Japonya’da 2011 yılında yaşanan deprem ve sonrasındaki tsunamide Fukuşima Nükleer Santralinde direktörlük yapan Masao Yoşida radyoaktif sızıntının en yüksek ve riskli olduğu dönemlerde görevinden ayrılmamıştı. Yoşida almış olduğu risk ve gösterdiği fedakarlık nedeniyle felaketten bir yıl yıl sonra 58 yaşında kanserden yaşamını yitirmişti. Yoşida aynı zamanda şirket sahiplerinin, işletmeye zarar vereceği düşüncesiyle muhalefetine ve yasaklamalarına rağmen, nükleer sızıntıyı önlemek için santrali deniz suyu ile soğutma yöntemini hayata geçirmişti. Yoşida bugün tüm Japon halkı tarafından bir kahraman olarak görülüyor ve anılıyor. OHAL koşullarındaki Türkiye'de avukatlık mesleğinde ısrar etmek Yoşida’nınkine benzer bir insan sevgisi ve görev bilinci gerektiriyor.
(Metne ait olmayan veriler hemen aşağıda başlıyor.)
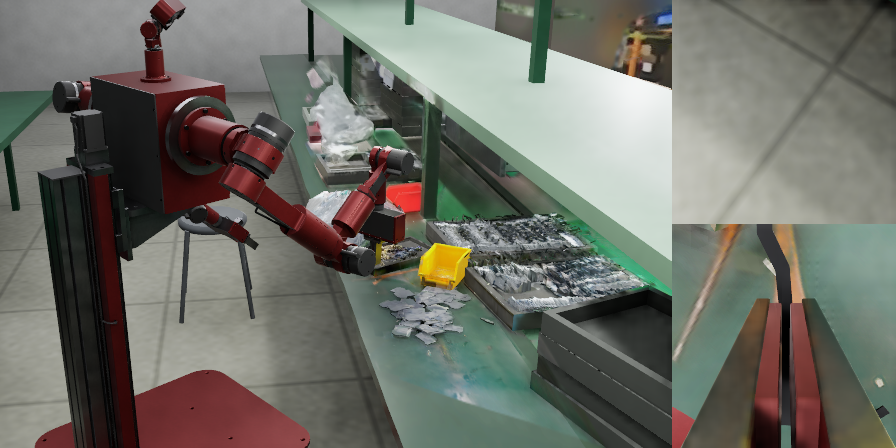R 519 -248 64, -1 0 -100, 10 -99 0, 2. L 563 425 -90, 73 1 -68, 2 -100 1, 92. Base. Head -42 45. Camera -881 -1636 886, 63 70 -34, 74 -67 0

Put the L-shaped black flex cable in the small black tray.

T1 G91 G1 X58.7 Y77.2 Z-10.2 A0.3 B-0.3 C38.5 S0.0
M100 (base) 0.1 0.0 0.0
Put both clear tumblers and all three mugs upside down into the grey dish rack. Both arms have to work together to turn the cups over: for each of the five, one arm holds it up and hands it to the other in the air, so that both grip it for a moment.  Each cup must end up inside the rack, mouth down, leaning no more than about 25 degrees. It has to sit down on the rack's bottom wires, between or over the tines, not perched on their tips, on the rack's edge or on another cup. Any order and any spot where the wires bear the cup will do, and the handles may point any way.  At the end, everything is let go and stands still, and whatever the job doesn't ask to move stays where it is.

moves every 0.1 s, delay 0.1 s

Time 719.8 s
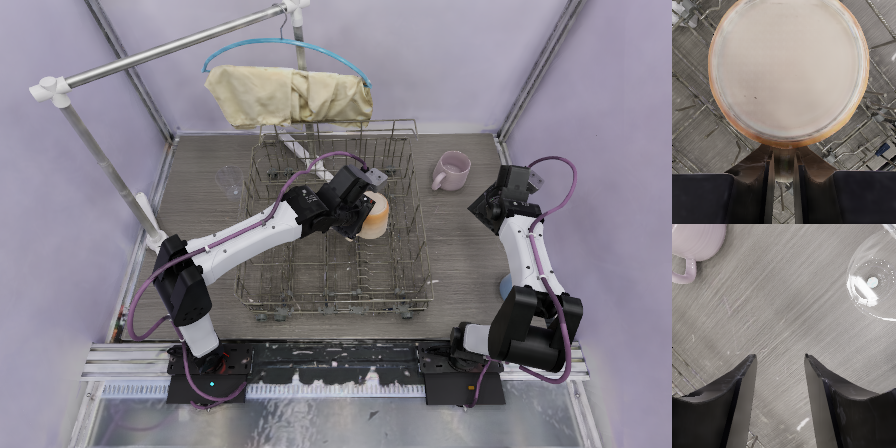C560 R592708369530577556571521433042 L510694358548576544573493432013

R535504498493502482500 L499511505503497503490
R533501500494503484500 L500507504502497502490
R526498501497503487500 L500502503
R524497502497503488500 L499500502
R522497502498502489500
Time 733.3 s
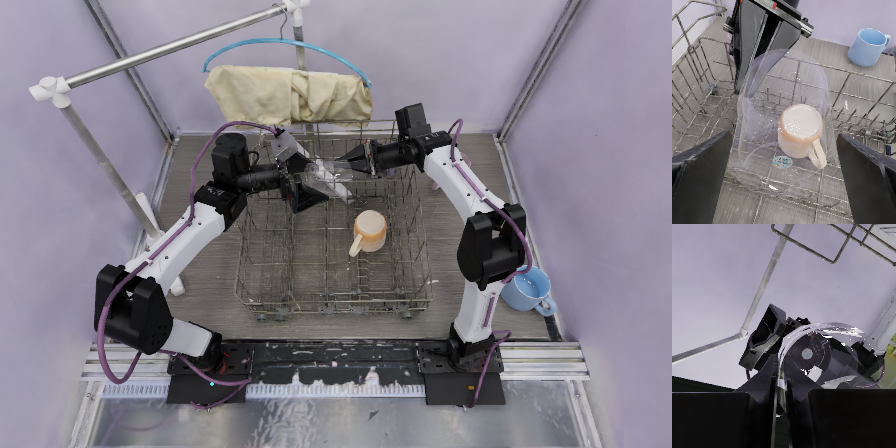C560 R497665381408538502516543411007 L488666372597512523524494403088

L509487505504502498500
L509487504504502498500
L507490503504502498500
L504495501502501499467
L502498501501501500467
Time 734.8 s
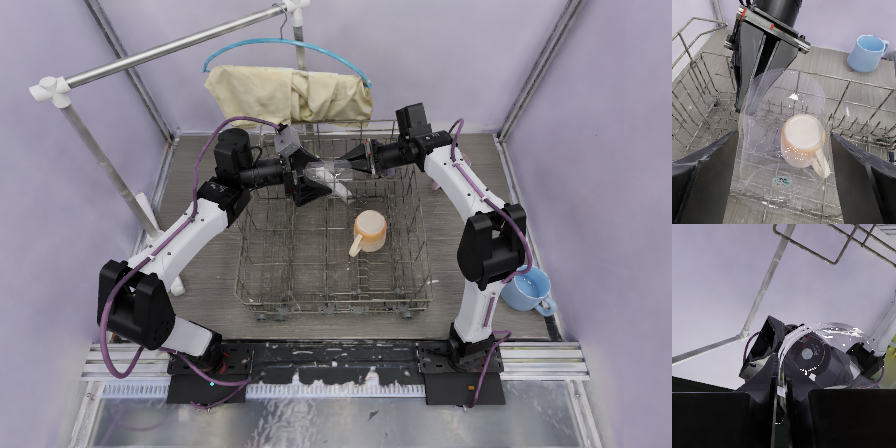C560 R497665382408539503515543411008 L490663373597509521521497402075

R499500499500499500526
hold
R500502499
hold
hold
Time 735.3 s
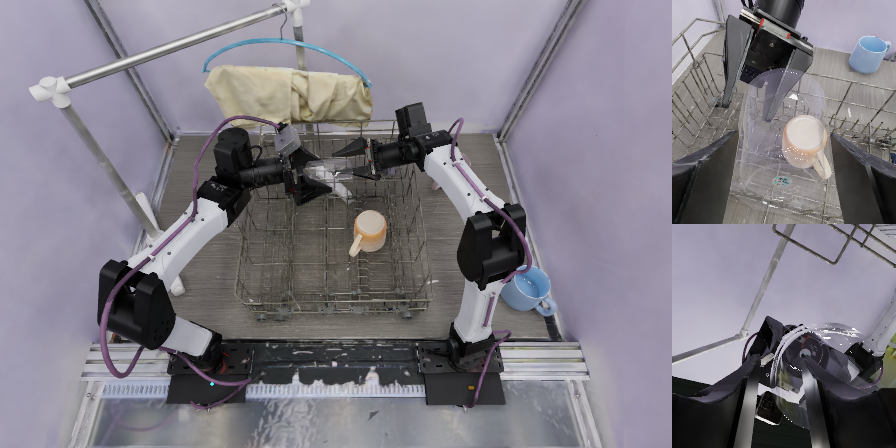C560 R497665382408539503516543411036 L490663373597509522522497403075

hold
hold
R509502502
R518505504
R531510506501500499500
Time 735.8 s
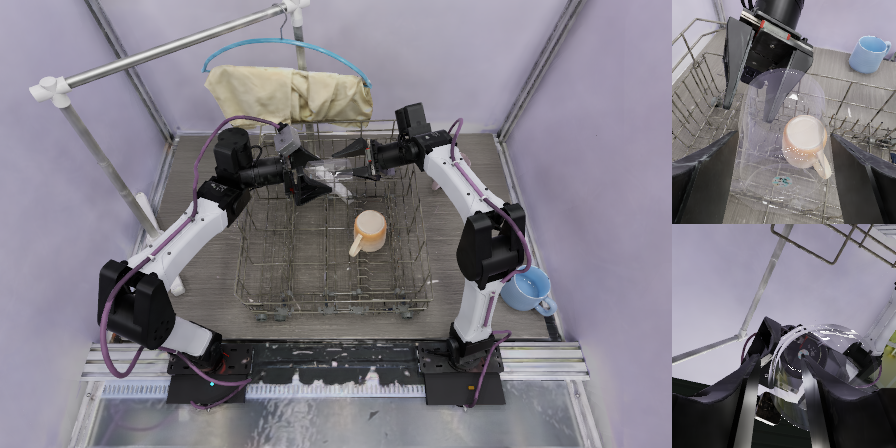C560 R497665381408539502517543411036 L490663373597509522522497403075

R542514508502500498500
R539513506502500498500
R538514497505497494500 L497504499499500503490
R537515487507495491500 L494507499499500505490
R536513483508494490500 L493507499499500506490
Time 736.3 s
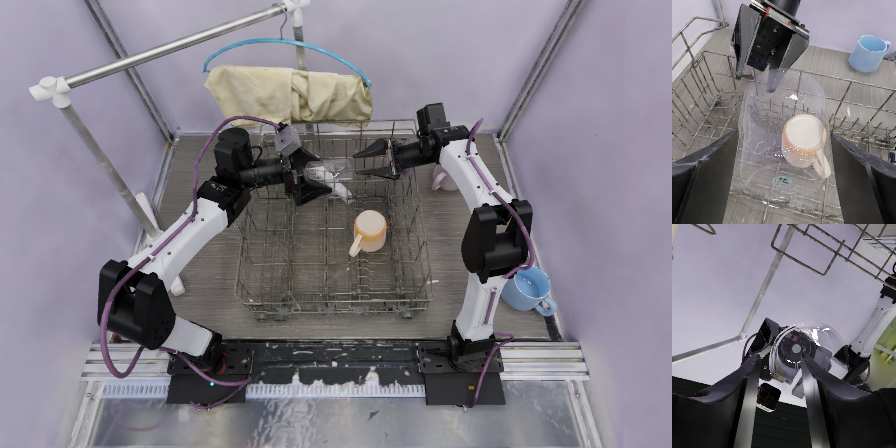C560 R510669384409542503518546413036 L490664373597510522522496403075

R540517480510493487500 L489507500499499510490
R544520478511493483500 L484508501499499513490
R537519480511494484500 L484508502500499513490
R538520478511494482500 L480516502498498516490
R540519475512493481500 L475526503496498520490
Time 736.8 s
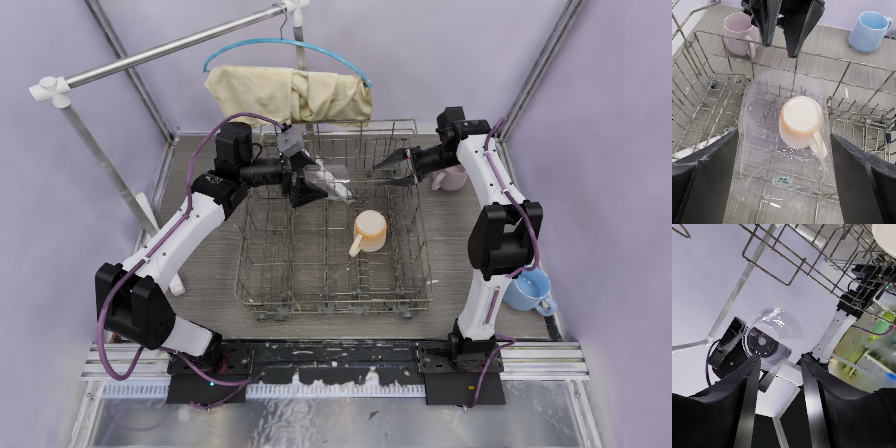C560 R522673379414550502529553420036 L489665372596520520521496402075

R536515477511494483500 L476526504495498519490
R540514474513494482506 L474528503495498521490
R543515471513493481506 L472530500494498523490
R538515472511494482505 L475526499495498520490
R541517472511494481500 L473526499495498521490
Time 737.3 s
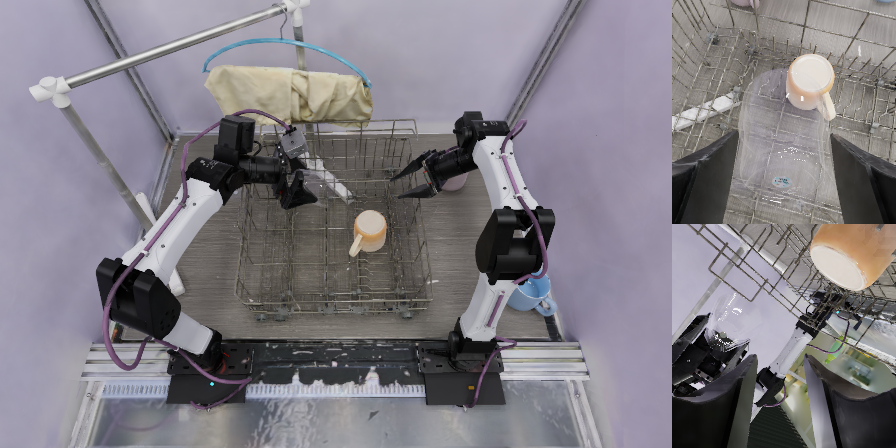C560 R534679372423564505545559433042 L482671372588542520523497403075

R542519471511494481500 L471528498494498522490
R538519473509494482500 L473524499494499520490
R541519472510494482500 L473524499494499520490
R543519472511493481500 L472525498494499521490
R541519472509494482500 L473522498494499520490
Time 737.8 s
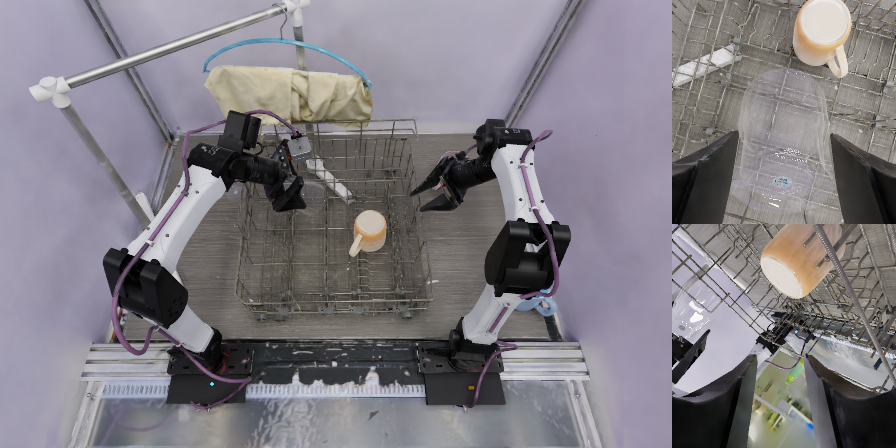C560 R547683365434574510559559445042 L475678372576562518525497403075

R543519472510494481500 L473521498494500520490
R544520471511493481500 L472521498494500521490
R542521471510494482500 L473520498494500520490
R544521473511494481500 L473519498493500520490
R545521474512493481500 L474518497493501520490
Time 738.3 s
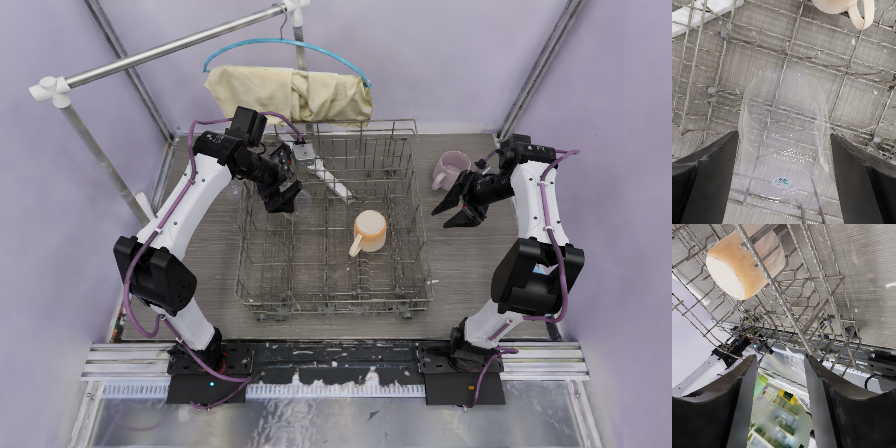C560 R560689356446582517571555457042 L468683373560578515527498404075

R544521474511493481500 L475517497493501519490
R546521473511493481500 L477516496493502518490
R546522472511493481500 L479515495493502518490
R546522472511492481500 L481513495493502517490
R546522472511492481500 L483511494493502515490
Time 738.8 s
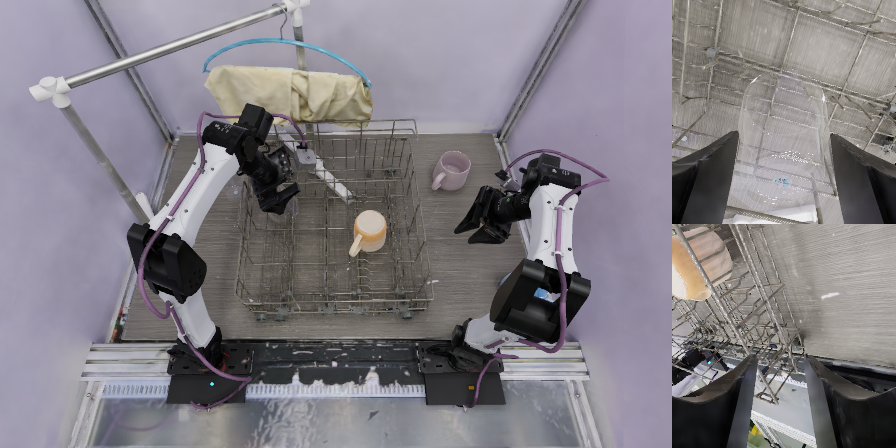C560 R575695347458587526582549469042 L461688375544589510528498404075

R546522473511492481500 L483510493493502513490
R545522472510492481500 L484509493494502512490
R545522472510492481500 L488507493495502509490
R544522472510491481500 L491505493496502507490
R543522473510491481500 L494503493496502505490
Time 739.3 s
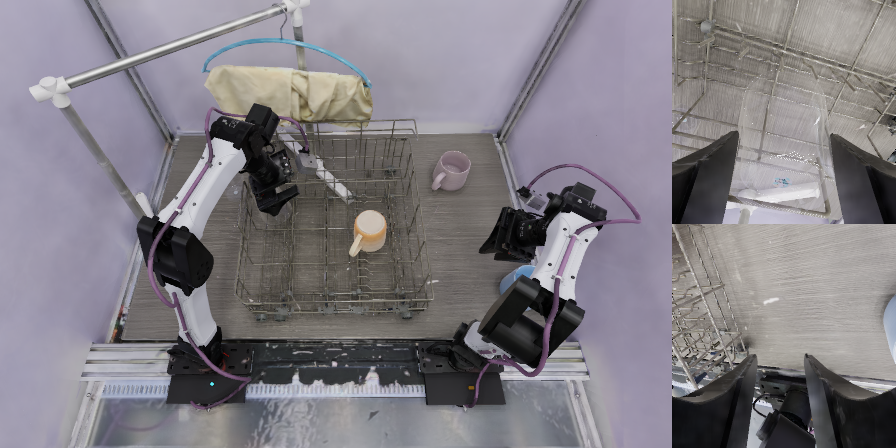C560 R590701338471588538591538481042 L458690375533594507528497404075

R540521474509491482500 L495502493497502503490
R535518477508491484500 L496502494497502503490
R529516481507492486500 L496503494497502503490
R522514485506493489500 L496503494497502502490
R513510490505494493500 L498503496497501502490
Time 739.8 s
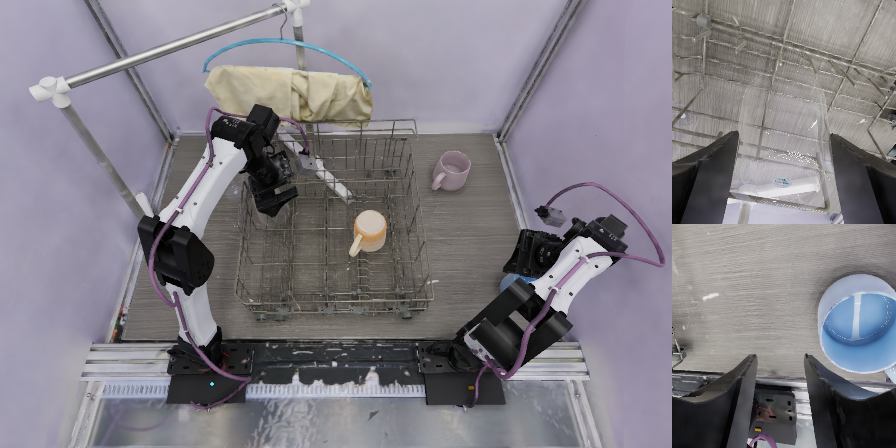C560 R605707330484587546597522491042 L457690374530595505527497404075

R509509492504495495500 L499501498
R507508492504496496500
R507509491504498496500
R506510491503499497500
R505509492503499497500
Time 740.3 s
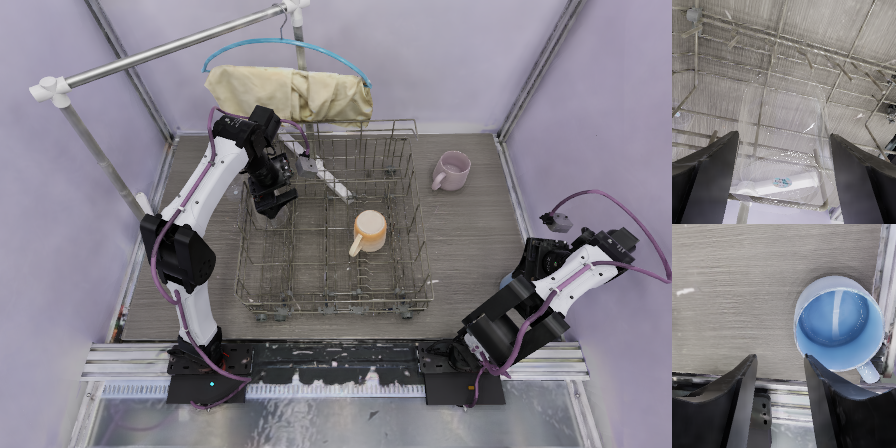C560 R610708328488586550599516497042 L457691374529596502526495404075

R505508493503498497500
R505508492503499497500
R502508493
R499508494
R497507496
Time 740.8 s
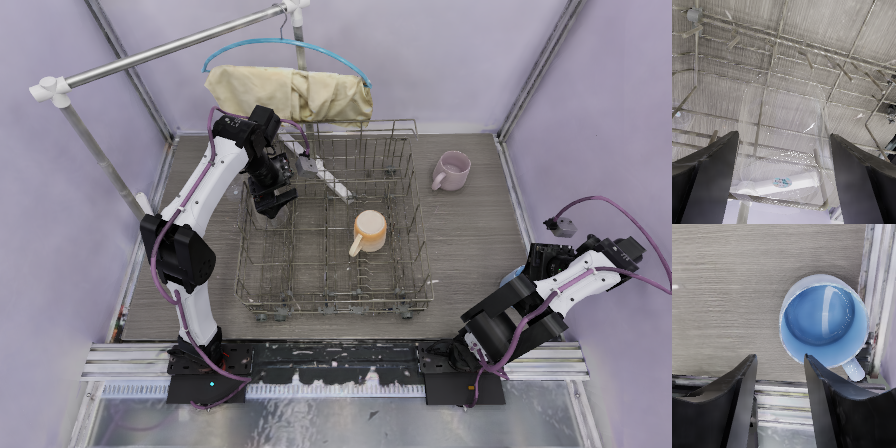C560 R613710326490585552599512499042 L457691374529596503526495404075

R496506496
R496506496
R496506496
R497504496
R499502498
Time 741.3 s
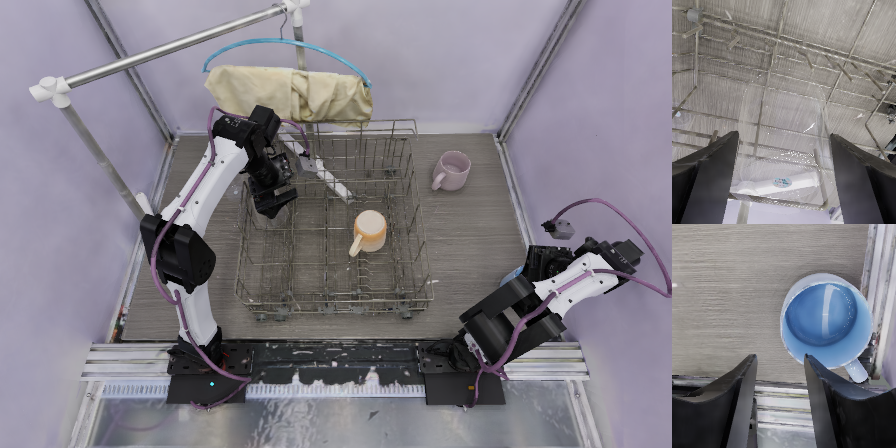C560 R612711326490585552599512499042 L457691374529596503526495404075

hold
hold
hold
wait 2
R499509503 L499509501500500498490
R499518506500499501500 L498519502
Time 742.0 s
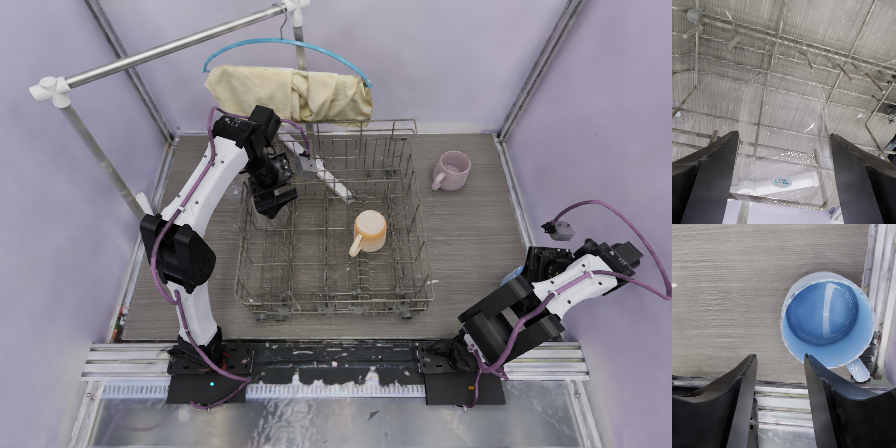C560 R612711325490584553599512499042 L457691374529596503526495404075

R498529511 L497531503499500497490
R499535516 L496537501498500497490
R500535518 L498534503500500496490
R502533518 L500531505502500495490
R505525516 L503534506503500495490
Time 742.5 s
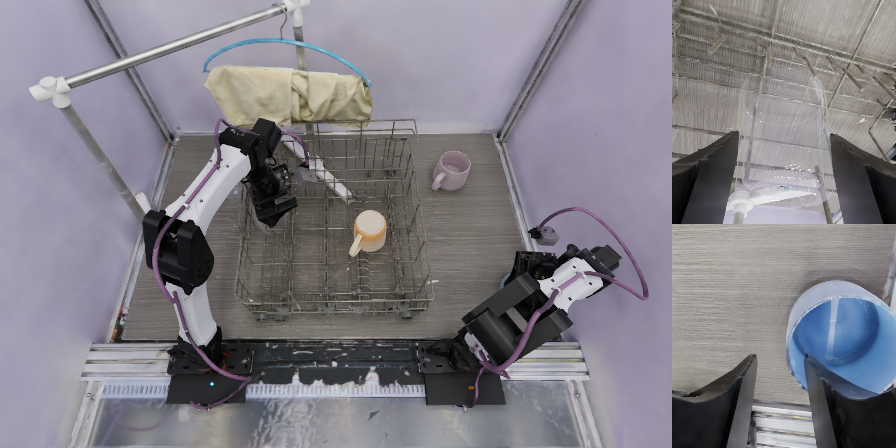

Antik Yunan’da, kendine uygun olan işi yapana, kendine özgü işlevi yerine getirene ‘arete’si olan, yani yetkin olan, erdemli insan denirdi.  Sokrates’e göre erdem, insanın kendine özgü ve uygun olanı gerçekleştirmesidir. Bıçağın ‘arete’si iyi kesmektir, çünkü bıçak bu amaç için imal edilmiştir. Avukatın erdemi ise mesleği yürütürken iktidarın tüm baskı ve yıldırma çabaları karşısında hakkı, temel hak ve hürriyetleri, insan haklarını  ve hukuku savunmakta ısrarcı olmasıdır.

Halkın rızasına dayanarak iktidarını sürdürme iddiasından çoktandır vazgeçen AKP, tamamen emri altına almış olduğu adliye eliyle muhalefeti sindirmeyi ve halkı korkutmayı hedefliyor. Adaletin toplumun en önemli talebi haline geldiği oranda, siyasi iktidarın avukatlara yönelik baskılarının, gözaltı ve tutuklamaların arttığı görülüyor.

“Erdem”, mesleğin onurunu korumak ve halkın haklarını savunma mücadelesinde avukatlar  güçlü bir geleneğe sahiptir. İtirafçılar ve gizli tanıklar üzerinden avukatlara karşı oluşturulan komplolar mesleki dayanışma ve toplumsal muhalefetin birleşik tepkisi  ile boşa düşürülmeli.
Kapatın umutsuzluğa kapılarınızı; bugün avukatlar, iktidarın komplolarıyla gözaltına alınıp esir ediliyorsa, asıl suçluların, zalimlerin yargılanacağı günlere daha bir yakınız demektir.

ÖNCEKİ HABER

Hastane inşaatında 2 işçi asansör boşluğuna düştü

SONRAKİ HABER

Başak Demirtaş: Eşim tutuklanacağını aylar önceden biliyordu

Sefer Selvi Karikatürleri
Evrensel Gazetesi Birinci Sayfa
Evrensel Ege Sayfaları
EVRENSEL EGE

Ege'den daha fazla haber, röportaj, mektup, analiz ve köşe yazısı...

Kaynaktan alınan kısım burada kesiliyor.